Enzyme-linked immunosorbent assay (ELISA)

We used standard sandwich ELISA to detect the levels of DC-SIGNR in human serum. 96-well microplates were coated with 100 µl anti-DC-SIGNR goat polyclonal antibody (pAb, Santa Cruz Biotechnology, Inc., USA, Catalog Number: sc-17261) at a final concentration of 0.27 μg/ml and incubated overnight at 4 °C. Washed the plates 3 times with phosphate buffered saline (PBS) containing 0.05 % Tween-20 (PBST) (pH 7.4), and the wells were blocked with blocking buffer (5 % bovine serum albumin) at 37 °C for 1 h. The plates were washed three times with PBST. And then, 100 μl serum from lung cancer patients and healthy controls was added to the wells. As a negative control, 100 µl PBS was used. Each plate was incubated at 37 °C for 2 h. Subsequently, PBST was used to wash the plates 3 times, and 100 μl anti-DC-SIGNR mouse monoclonal antibody (mAb, R&D Systems, Inc., USA, Catalog Number: MAB16211) diluted to a concentration of 0.5 μg/ml was added to each wells. The plates were incubated at 37 °C for 1.5 h. After washing, 100 μl peroxidase-conjugated goat anti-mouse (ZSGB-BIO) was added and the plates were incubated at 37 °C for 1 h. Finally, the plates were washed 3 times and incubated with 3,3′,5,5′-tetramethylbenzidine (TMB, TIANGEN BIOTECH CO, LTD.) at 37 °C for 0.5 h, and then 2 mol/L H2SO4 was added to stop the reaction. The optical density (OD) was measured at the 450 nm wavelength on a microplate reader. The quantitative DC-SIGNR concentrations were determined by comparing the optical density values with the standard curve.

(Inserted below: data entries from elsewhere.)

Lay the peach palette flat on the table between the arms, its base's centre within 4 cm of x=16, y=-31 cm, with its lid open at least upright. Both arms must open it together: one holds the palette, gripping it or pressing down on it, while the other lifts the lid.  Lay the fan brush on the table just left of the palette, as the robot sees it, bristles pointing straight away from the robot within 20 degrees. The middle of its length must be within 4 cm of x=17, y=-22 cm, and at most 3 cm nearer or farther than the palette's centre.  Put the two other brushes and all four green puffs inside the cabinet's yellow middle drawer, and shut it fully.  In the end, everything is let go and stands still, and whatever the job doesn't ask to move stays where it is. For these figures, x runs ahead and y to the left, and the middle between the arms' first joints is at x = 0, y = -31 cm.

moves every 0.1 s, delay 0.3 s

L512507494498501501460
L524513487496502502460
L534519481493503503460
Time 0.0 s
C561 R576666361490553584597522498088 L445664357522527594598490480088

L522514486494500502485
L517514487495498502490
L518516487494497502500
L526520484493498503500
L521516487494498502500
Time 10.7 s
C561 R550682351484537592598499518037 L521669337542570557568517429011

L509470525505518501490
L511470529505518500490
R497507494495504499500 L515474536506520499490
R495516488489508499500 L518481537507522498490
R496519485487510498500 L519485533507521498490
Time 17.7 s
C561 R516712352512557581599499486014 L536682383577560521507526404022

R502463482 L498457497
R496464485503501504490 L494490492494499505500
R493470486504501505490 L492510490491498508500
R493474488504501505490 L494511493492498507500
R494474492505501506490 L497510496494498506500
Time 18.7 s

The S100β levels in lung cancer patients with brain metastasis were detected by ELISA kit (WESTANG BIO-TECH, LTD). The patients who have other diseases which can affect S100β levels were excluded in this study. The concentrations of S100β were shown in SupplementaryTable 3.

Immunohistochemistry

Before being deparaffinized in xylene and rehydrated in a graded ethanol series, sections from paraffin-embedded blocks were incubated at 60 °C for 30 min. Sections were washed with PBS, and then endogenous peroxidase activity was blocked with 3 % hydrogen peroxide diluted in double-distilled water for 10 min at room temperature. Antigen retrieval was performed by heating slides in citrate buffer (0.01 mol/L citric acid, pH 6.0) for 20 min in a microwave oven. After being washed with PBS, the sections were incubated with goat serum for the purpose of blocking. Sections were incubated with anti-DC-SIGNR rabbit pAb (Abcam, Inc.) overnight at 4 °C (1:250). The next day, after being washed with PBS, the sections were incubated with horseradish peroxidase-labeled anti-rabbit immunoglobulin (1:1000) (ZSGB-BIO) at 37 °C for 1 h and were then washed again. Finally, all the sections were developed with 3,3′-diaminobenzidine tetrahydrochloride (DAB,ZSGB-BIO) within the cells and then counterstained with hematoxylin. Photographs were recorded on an Olympus BX51 microscope.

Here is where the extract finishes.